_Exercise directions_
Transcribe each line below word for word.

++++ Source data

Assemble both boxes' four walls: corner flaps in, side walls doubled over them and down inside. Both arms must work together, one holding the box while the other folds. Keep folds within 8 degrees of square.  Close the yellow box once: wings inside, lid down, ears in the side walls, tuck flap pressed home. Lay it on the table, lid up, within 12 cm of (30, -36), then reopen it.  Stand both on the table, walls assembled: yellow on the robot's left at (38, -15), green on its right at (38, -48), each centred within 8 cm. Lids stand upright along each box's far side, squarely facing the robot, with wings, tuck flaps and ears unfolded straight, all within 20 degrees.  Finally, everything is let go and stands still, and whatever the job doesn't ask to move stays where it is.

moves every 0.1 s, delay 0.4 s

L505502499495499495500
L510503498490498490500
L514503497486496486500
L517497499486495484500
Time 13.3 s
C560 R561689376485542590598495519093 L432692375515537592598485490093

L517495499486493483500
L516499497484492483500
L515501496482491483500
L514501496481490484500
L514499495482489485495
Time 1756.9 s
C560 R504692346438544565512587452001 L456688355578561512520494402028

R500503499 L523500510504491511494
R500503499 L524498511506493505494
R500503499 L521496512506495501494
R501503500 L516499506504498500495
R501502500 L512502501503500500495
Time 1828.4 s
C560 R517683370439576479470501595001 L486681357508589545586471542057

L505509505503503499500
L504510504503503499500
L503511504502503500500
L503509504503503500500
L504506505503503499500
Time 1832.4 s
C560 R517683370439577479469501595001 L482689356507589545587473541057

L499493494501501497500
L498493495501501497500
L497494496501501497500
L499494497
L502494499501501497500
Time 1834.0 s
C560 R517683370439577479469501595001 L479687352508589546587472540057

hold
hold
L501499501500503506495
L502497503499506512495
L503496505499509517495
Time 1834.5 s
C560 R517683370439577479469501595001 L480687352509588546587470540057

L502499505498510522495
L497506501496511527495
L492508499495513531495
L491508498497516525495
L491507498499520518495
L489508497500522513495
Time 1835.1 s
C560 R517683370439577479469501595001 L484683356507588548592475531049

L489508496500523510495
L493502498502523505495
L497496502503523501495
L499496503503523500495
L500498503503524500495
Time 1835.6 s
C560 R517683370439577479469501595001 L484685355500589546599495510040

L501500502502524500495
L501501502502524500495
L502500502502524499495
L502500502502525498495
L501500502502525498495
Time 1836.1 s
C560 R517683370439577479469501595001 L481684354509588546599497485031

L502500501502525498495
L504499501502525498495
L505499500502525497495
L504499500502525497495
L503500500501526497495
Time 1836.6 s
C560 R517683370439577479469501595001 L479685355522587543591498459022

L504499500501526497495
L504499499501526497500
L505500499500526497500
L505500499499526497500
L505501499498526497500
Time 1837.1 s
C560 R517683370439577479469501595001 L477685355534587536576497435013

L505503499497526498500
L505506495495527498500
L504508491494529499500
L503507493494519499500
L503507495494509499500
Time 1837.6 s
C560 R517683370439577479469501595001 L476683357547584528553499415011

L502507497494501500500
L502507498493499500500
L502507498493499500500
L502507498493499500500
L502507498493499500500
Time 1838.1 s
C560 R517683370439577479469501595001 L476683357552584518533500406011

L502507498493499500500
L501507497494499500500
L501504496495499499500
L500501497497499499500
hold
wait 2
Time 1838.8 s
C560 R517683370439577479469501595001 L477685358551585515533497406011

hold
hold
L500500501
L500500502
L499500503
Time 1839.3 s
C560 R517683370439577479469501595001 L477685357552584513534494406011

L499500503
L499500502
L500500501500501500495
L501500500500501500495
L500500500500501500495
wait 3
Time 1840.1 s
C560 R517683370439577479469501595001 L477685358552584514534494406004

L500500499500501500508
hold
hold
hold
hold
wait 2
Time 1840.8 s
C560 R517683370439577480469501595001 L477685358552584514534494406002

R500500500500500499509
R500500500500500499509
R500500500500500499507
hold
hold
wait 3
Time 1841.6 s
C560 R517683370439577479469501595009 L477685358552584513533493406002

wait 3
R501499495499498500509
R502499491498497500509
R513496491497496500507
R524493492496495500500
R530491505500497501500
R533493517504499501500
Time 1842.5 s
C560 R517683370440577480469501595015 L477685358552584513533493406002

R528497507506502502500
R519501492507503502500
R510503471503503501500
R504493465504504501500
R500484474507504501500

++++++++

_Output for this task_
Assemble both boxes' four walls: corner flaps in, side walls doubled over them and down inside. Both arms must work together, one holding the box while the other folds. Keep folds within 8 degrees of square.  Close the yellow box once: wings inside, lid down, ears in the side walls, tuck flap pressed home. Lay it on the table, lid up, within 12 cm of (30, -36), then reopen it.  Stand both on the table, walls assembled: yellow on the robot's left at (38, -15), green on its right at (38, -48), each centred within 8 cm. Lids stand upright along each box's far side, squarely facing the robot, with wings, tuck flaps and ears unfolded straight, all within 20 degrees.  Finally, everything is let go and stands still, and whatever the job doesn't ask to move stays where it is.

moves every 0.1 s, delay 0.4 s

L505502499495499495500
L510503498490498490500
L514503497486496486500
L517497499486495484500
Time 13.3 s
C560 R561689376485542590598495519093 L432692375515537592598485490093

L517495499486493483500
L516499497484492483500
L515501496482491483500
L514501496481490484500
L514499495482489485495
Time 1756.9 s
C560 R504692346438544565512587452001 L456688355578561512520494402028

R500503499 L523500510504491511494
R500503499 L524498511506493505494
R500503499 L521496512506495501494
R501503500 L516499506504498500495
R501502500 L512502501503500500495
Time 1828.4 s
C560 R517683370439576479470501595001 L486681357508589545586471542057

L505509505503503499500
L504510504503503499500
L503511504502503500500
L503509504503503500500
L504506505503503499500
Time 1832.4 s
C560 R517683370439577479469501595001 L482689356507589545587473541057

L499493494501501497500
L498493495501501497500
L497494496501501497500
L499494497
L502494499501501497500
Time 1834.0 s
C560 R517683370439577479469501595001 L479687352508589546587472540057

hold
hold
L501499501500503506495
L502497503499506512495
L503496505499509517495
Time 1834.5 s
C560 R517683370439577479469501595001 L480687352509588546587470540057

L502499505498510522495
L497506501496511527495
L492508499495513531495
L491508498497516525495
L491507498499520518495
L489508497500522513495
Time 1835.1 s
C560 R517683370439577479469501595001 L484683356507588548592475531049

L489508496500523510495
L493502498502523505495
L497496502503523501495
L499496503503523500495
L500498503503524500495
Time 1835.6 s
C560 R517683370439577479469501595001 L484685355500589546599495510040

L501500502502524500495
L501501502502524500495
L502500502502524499495
L502500502502525498495
L501500502502525498495
Time 1836.1 s
C560 R517683370439577479469501595001 L481684354509588546599497485031

L502500501502525498495
L504499501502525498495
L505499500502525497495
L504499500502525497495
L503500500501526497495
Time 1836.6 s
C560 R517683370439577479469501595001 L479685355522587543591498459022

L504499500501526497495
L504499499501526497500
L505500499500526497500
L505500499499526497500
L505501499498526497500
Time 1837.1 s
C560 R517683370439577479469501595001 L477685355534587536576497435013

L505503499497526498500
L505506495495527498500
L504508491494529499500
L503507493494519499500
L503507495494509499500
Time 1837.6 s
C560 R517683370439577479469501595001 L476683357547584528553499415011

L502507497494501500500
L502507498493499500500
L502507498493499500500
L502507498493499500500
L502507498493499500500
Time 1838.1 s
C560 R517683370439577479469501595001 L476683357552584518533500406011

L502507498493499500500
L501507497494499500500
L501504496495499499500
L500501497497499499500
hold
wait 2
Time 1838.8 s
C560 R517683370439577479469501595001 L477685358551585515533497406011

hold
hold
L500500501
L500500502
L499500503
Time 1839.3 s
C560 R517683370439577479469501595001 L477685357552584513534494406011

L499500503
L499500502
L500500501500501500495
L501500500500501500495
L500500500500501500495
wait 3
Time 1840.1 s
C560 R517683370439577479469501595001 L477685358552584514534494406004

L500500499500501500508
hold
hold
hold
hold
wait 2
Time 1840.8 s
C560 R517683370439577480469501595001 L477685358552584514534494406002

R500500500500500499509
R500500500500500499509
R500500500500500499507
hold
hold
wait 3
Time 1841.6 s
C560 R517683370439577479469501595009 L477685358552584513533493406002

wait 3
R501499495499498500509
R502499491498497500509
R513496491497496500507
R524493492496495500500
R530491505500497501500
R533493517504499501500
Time 1842.5 s
C560 R517683370440577480469501595015 L477685358552584513533493406002

R528497507506502502500
R519501492507503502500
R510503471503503501500
R504493465504504501500
R500484474507504501500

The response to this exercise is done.